Not many investors were buying Australia and New Zealand Banking Group Ltd (ASX: ANZ) shares in the early months of 2020.
Following the outbreak of the global pandemic, fear ruled the markets. Most investors were rushing to hit the sell button on all kinds of quality ASX stocks, including ANZ.
From February 21 2020 through to 22 May of the same year, this saw the S&P/ASX 200 Index (ASX: XJO) bank stock crater by a shocking 44%.
Now it took a brave and forward-looking investor to recognize that after this massive sell-off, ANZ shares were a screaming bargain at $15.11 apiece.
If you'd taken the plunge and bought the dip on the day, your $10,000 would have bought 661 shares with enough pocket money left over for some chips.
Here's how much those shares would have delivered now.
ANZ shares came roaring back
Alongside the broader market, ANZ staged a strong recovery following its May 2020 low point. That was driven by growing optimism over the outlook for COVID vaccines, along with massive government stimulus measures from developed nations across the world.
More recently, ANZ shares set new 52-week highs in March this year.
The rally across the bank stocks has been driven by increasing optimism over the outlook for interest rate cuts from the Reserve Bank of Australia in 2024. That could enable ANZ to boost its earnings if the bank chooses not to pass the full amount of any rate decreases on to its borrowers.
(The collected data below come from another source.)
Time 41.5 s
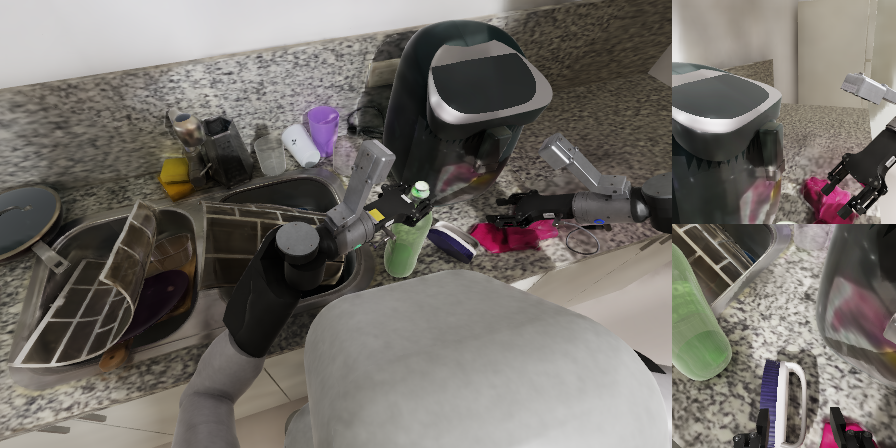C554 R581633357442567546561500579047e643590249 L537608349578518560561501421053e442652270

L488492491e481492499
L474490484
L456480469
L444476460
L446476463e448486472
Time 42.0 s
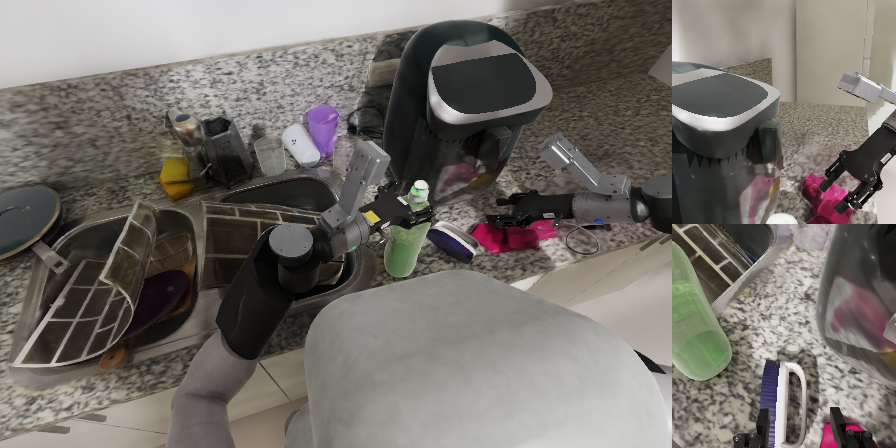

Although shares have retraced some from those highs, along with some of the rate cut hype, ANZ stock remains up more than 14% over the past six months at $28.98.
Meaning the 661 shares you bought for $10,000 at the pandemic dip would be worth $19,156.78 today.
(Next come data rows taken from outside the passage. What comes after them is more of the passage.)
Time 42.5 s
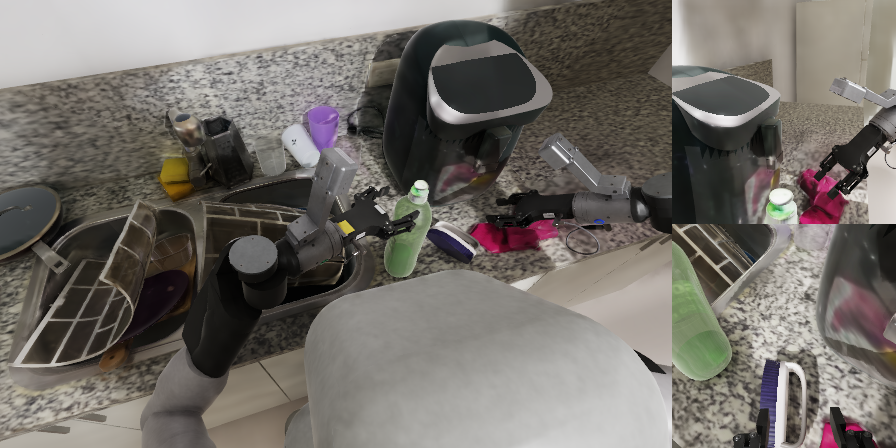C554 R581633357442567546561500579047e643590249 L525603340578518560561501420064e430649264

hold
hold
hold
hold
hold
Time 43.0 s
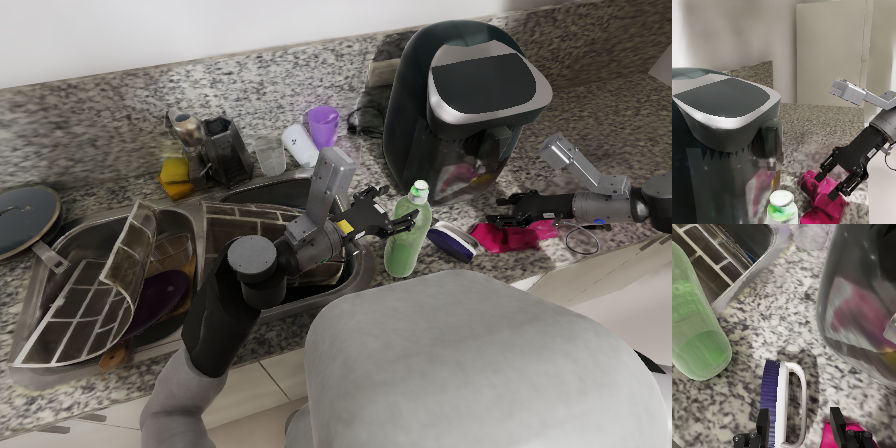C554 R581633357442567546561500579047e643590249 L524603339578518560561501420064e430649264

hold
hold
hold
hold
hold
But let's not forget the dividends.
Over this period you would have received eight dividends from those ANZ shares, all fully franked barring the most recent final dividend payout. That one was franked at 56%.
All told, the ASX 200 bank stock paid out $5.23 a share in dividends since 22 May 2020. Or $3,457.03 from your 661 shares.
Assuming you spent that passive income as it came in instead of reinvesting it, we'll just add those gains in as cash.
According to my trusty calculator, that means the $10,000 invested in ANZ shares during the pandemic dip would have returned $22,613.81 today.
Which brings two of my favourite Warren Buffett quotes to mind.
"Never overpay for anything," he advises.
And famously, "Be greedy when others are fearful."